Let’s say you finish up a project. You email the files over to your manager, and they immediately call you in for a talk. Flush with anxiety, you walk in and they immediately start praising your work and telling you what a good job you did.
Feels good, right? Now what if as soon as you walked in, they started tearing holes in your project, pointing out the flaws and weaknesses, telling you how they expected better of you.
Doesn’t feel quite so good anymore, does it?
If you ask for input, but get criticism, you’ll feel your emotions blocking your ability to take in the feedback. If you wait and listen, hear them out, you might find you agree with certain parts. If so, you can focus on those parts or explain you weren’t looking for criticism.
In either case, the problem isn’t the statements they make. It’s how you feel about them, how your emotions rush to and fro, sloshing around like gasoline in a tank, waiting to explode. Your anxiety turns into excitement or disappointment based on what they say, but before you hear it, it’s just potential energy.
So, before you walk in, while the anxiety is still revving up, resolve to listen first. Focus on hearing the words they are saying, and asking questions about what they meant. Try to take apart the feedback and find the truths within, and to get clarity on the parts you feel are untrue. Understand that the things you’re hearing aren’t coming out of nowhere. They have a context and it’s up to you to try and get that perspective.

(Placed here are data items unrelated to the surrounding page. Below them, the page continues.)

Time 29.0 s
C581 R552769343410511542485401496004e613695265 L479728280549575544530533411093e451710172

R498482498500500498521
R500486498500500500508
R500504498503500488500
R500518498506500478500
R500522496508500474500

If you hear, “I’m really disappointed that this is late,” it may not mean that they are disappointed in you, or even in the lateness of the project. It might mean that they are expressing a concern about other projects that have nothing to do with you. They may be stressed out about other deliverables and are taking out that stress on the most immediate target. If there are flaws in your project, they might be the result of unclear direction, or not having enough resources. It’s not a bug, it’s a feature.
Even if the feedback is positive, it’s important to understand that while the praise is appreciated, but the things being praised may have nothing to do with you. Whether good or bad, all feedback tells us is someone else’s opinion. It does not tell us who we are or what we are worth. Even the highest praise should be listened to with the same detachment as the most damning criticism. Without fully listening, we can never be sure we heard what the other person said, only what we thought they said.
In the end, the open, honest communication that makes relationships work also makes work….work.